Tuesday, July 31, 2007

Adventures at the Y

Most days I love going to the gym. It's a great way to piss away nearly two hours of my (work) day. There is usually a good crowd of dedicated sweaty people at the gym doing what you do at the gym: Exercising. And I get to listen to my music really loud, which I don't get to do very often at all.

However, there is a particularly irritating subset who seem to believe the gym is also their own personal socializing zone. Talk talk talk. Giggle giggle giggle. Flirt flirt flirt. It's not a gym to them, it's a glorified chat room. They are usually quite young, and, judging from their tiny hineys, they probably really don't NEED to go to the gym. They just do. Probably so they can make fat, middle-aged moms like me even more self-conscious about the not-quite tight butt, cellulite thighs and jiggly underarms. Thanks girls! Appreciate it. Really.

What really irks me, what REALLY gets me fuming, is when they decide they are going to get on machines next to each other, and just stand there. Or sit there, depending on the machine, and proceed to talk as if no one else exists. Hello? People trying to lose the flab here, girls. Move along. I don't want to hear your sordid little stories. Well, I do, but not while I'm trying to get a good sweat on. Go get a capucchino or something.

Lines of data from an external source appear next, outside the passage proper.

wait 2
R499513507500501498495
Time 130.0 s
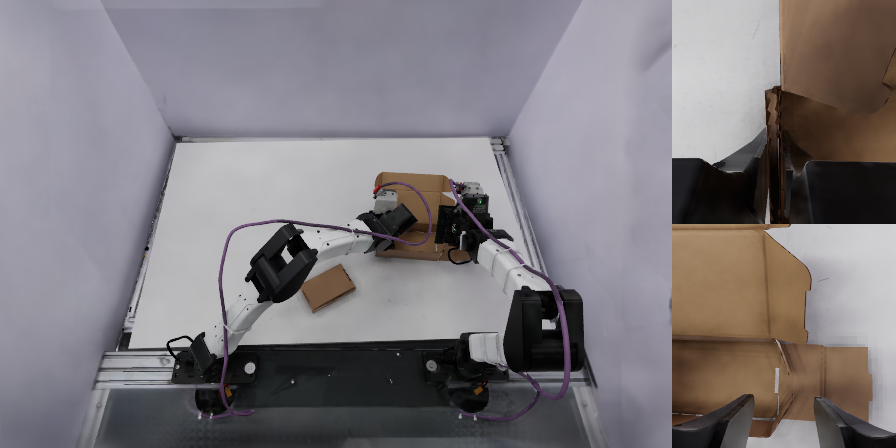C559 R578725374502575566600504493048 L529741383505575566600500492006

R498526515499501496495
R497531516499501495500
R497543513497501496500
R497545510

Of course, you can't say anything to them or they glare at you, roll their eyes and go right back to yakking.

Hmmm....a lot like talking to Wild! JOY!

What else irritates me? Let me count the ways:
• The woman who never wears panties. She rides the stationary bike WITHOUT PANTIES people. Gross. How do I know this? Because we arrive at the same time and I see her change in the locker room.
• The dude who grunts like a pig when he lifts weights. And sometimes, when the weight is particularly taxing, he farts and grunts. Pleasant.
• The hair tribble that has been caught in the shower drain for about a month now. I think it's breeding.
• For some reason the showers smelled like pee today. That's just not right. People. Toilets. Use them.
• All the rude weight lifters who refuse to swab up their nasty sweat from benches and handles.
• Does anyone really follow the 30 minute rule for cardio machines? I'm thinking not.
• The little group of women in a yoga class who made me feel so inadequate I won't be going back to that class.

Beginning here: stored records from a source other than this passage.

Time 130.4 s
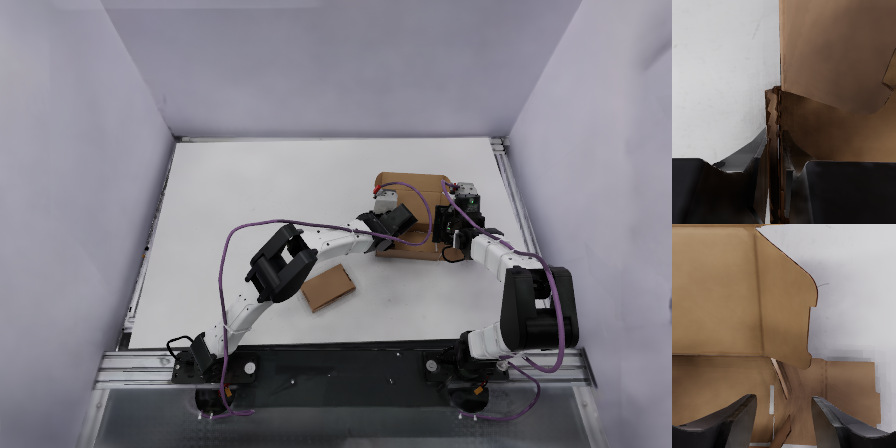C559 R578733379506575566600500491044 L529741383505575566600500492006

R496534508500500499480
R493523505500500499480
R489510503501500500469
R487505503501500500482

It's a good thing I enjoy working out, or I might never go back.

However, if I had an experience on the treadmill like Casey, I'd go to the gym every. single. day. Maybe twice a day. And find it somewhere in my heart to forgive those really irritating girls who talk to much. And maybe even the guy who farts.


Rebecca said...


Absolutely Bananas said...

the worst part is... I used to BE one of those annoying teenage girls giggling and hogging the machines. Now I'm the sweaty mean woman shouting "MOVE OUT OF MY WAY!" you've come a long way baby...

Wendy said...

hair tribble -- are you a secret trekkie?!

I love the gym, the child care, my ear buds and ipod that my spouse gave me that I thought I didn't need. I was wrong! Now I just need some to download music I might like....

Jenn said...

Wendy...shhhh! You're gonna blow my geek cover! I've been wanting to put more music on my MP3 player for more than two weeks...the time just hasn't happened. *Sigh*

Jenny...we should go to the gym together and show those young'uns a thing or two! Teach them to mess with the mean women who are trying to get their sweat on.

moosh in indy. said...

Nah, it has happened since a few times (including yoga, don't count it out yet!) and I'm still annoyed by everything you are and then some.

Beth said...

what gym do you go to?

Jenn said...

Beth...oh boy. You're probably the woman who doesn't wear panties on the bike! I've been busted. Dang it.

I go to the downtown Y, in Belleville. Or sometimes in O'Fallon. Mostly Belleville.

Beth said...

oh God no.....I've never worked out in a real gym! But I'm thinking about joining Curves in Highland. I just walk outside and on my treadmill at home for now!

Jenn said...

Whew, thank goodness! I was worried I would have to try to explain how I knew you didn't wear panties! That would have been embarassing.

Have you checked out the Korte Rec Center in Highland? It's very, very nice, and not terribly expensive either.